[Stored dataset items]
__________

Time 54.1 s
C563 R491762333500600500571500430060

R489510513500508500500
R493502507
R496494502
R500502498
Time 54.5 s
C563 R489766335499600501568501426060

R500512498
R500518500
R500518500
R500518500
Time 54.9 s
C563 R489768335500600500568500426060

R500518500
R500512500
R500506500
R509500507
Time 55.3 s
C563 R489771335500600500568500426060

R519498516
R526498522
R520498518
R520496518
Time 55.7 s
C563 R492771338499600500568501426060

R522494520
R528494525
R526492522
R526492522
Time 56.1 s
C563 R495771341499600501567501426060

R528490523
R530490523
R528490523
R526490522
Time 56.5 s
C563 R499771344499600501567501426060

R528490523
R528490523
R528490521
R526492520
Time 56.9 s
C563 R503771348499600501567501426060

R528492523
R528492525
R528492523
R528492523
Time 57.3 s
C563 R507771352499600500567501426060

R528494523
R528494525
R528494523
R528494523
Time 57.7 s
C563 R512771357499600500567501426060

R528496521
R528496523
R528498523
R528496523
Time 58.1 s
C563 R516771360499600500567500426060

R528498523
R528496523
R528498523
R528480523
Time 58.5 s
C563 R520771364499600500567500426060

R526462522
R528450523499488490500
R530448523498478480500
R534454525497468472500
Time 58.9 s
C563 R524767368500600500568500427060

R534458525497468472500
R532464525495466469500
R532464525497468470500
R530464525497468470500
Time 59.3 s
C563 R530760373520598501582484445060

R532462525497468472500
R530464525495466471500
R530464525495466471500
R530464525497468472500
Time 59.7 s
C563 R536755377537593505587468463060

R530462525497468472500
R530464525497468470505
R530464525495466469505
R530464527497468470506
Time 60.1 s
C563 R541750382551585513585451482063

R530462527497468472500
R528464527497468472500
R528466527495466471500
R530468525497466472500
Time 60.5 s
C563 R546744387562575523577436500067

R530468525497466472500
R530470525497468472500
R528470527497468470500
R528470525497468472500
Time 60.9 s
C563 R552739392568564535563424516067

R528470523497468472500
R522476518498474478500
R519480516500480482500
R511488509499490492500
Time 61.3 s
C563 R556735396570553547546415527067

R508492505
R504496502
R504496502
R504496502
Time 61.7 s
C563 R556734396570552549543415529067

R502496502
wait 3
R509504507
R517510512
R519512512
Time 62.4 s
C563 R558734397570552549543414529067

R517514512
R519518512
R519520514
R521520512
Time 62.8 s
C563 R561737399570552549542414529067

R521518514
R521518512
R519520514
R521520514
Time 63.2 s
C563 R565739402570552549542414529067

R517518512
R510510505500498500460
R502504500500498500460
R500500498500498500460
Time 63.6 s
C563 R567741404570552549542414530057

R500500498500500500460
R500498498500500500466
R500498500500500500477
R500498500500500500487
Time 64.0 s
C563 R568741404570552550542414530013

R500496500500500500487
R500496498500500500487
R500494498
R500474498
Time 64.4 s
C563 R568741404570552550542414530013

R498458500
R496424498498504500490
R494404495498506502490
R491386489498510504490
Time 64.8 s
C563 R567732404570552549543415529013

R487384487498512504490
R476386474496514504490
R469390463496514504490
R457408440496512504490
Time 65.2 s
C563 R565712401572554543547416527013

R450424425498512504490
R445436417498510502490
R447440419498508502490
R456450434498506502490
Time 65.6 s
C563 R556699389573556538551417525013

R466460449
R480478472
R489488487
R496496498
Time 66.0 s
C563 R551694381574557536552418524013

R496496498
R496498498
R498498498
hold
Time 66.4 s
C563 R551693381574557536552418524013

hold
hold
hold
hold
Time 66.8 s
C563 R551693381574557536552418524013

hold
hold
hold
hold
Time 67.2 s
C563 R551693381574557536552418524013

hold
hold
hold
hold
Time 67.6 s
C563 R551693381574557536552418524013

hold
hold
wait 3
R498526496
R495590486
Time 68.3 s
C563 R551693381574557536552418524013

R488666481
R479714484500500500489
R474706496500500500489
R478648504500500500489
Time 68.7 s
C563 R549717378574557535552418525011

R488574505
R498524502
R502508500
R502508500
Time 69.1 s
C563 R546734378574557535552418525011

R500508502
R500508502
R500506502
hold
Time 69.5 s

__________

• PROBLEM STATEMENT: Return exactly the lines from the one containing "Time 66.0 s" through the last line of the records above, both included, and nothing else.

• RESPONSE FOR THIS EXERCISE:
Time 66.0 s
C563 R551694381574557536552418524013

R496496498
R496498498
R498498498
hold
Time 66.4 s
C563 R551693381574557536552418524013

hold
hold
hold
hold
Time 66.8 s
C563 R551693381574557536552418524013

hold
hold
hold
hold
Time 67.2 s
C563 R551693381574557536552418524013

hold
hold
hold
hold
Time 67.6 s
C563 R551693381574557536552418524013

hold
hold
wait 3
R498526496
R495590486
Time 68.3 s
C563 R551693381574557536552418524013

R488666481
R479714484500500500489
R474706496500500500489
R478648504500500500489
Time 68.7 s
C563 R549717378574557535552418525011

R488574505
R498524502
R502508500
R502508500
Time 69.1 s
C563 R546734378574557535552418525011

R500508502
R500508502
R500506502
hold
Time 69.5 s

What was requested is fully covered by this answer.